IRS OFFER IN COMPROMISE 1998 REFORM ACT and IRS RESTRUCTURING

 

The Reform Act of 1998 restructured how Offers are reviewed and accepted. Originally, there were only three or four revenue officers in the Laguna Niguel district who could review Offers in Compromise. The 1998 Act moved the preliminary review of Offers to revenue officers assigned locally and “offer in compromise technicians” in Laguna Niguel for all offers in the Southern California District. The 2001 IRS Restructuring has moved preliminary review of all offers in the Western US to the Memphis, Tennessee Service Center: Memphis Internal Revenue Service Center COIC Unit PO Box 30803, AMC Memphis, TN 38130-0803 All offers in compromise in the Eastern US are reviewed in the Brookhaven, New York Service Center. This page will discuss offers submitted in the Western US – though the process is supposed to function the same throughout the US. The IRS plans to process thousands of offers in compromise through the Tennessee Service Center monthly. If at the time the offer is submitted the case is assigned to a revenue officer, the revenue officer reviews the documentation for completeness, checks IRS records for compliance with tax laws, and forwards it to Memphis. Once Memphis determines that the Offer in Compromise meets the mechanical IRS standards for acceptance the offer is sent to a field office that is “local” to the taxpayer to be “worked”. The technician in the field office requests and examines substantiation documents and, if the total tax due is less that $50,000, has the initial authority to accept, reject, or return the offer. Higher amount offers require higher approval authority. With the initial review procedure being handled locally or by offer in compromise technicians and the mandate to accept more being emphasized, more offers are being accepted. If documentation is not near perfect when submitted the IRS will “return” the offer. Returning the offer means that there is no right to appeal the “return” of the offer in compromise because it never will have been accepted into the system for review. In June 2012 the IRS changed its policy on how to calculate the Offer resulting in lower amounts required to satisfy the IRS guidelines on “acceptable” Offers.

 

OFFER IN COMPROMISE BASICS An offer in compromise can be submitted under one of two theories: Doubt as to Collectability or effective Tax Administration.

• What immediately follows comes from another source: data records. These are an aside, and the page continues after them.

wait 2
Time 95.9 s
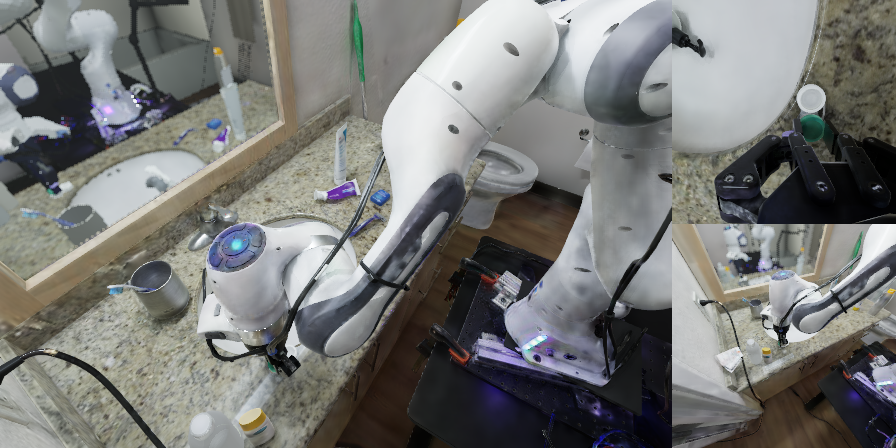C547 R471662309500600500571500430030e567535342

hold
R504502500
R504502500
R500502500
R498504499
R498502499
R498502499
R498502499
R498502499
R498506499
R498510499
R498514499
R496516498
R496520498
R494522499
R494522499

1. Doubt as to Collectability. If the offer in compromise is being submitted because the taxpayer cannot afford to pay the entire liability, the taxpayer provides proof to the IRS of the taxpayer’s inability to pay. (“I have insufficient assets and income to pay the full amount.”)

2. Effective Tax Administration. If the taxpayer has sufficient assets to pay the liability but doing so would cause a hardship, the taxpayer provides proof to the IRS of the potential hardship. (“I owe this amount and have sufficient assets to pay the full amount, but due to my exceptional circumstances, requiring full payment would cause an economic hardship that would be unfair and inequitable.”) In July 1999, the IRS widened its OIC program to cover taxpayers who would suffer economic hardship if they paid their entire tax debt. This type of offer is intended to be used for taxpayers on a fixed income such as Social Security or even some types of retirement accounts – even an IRA – where payment of taxes would wipe out funds to pay for medical treatment or basic necessities. Or where sale of assets would wipe out income required to meet personal living expenses. If accepted, the IRS would agree not to take the Social Security, the retirement account, or the assets and establishes “hardship” status. The rules of including value of such assets in the offered amount would appear to not apply.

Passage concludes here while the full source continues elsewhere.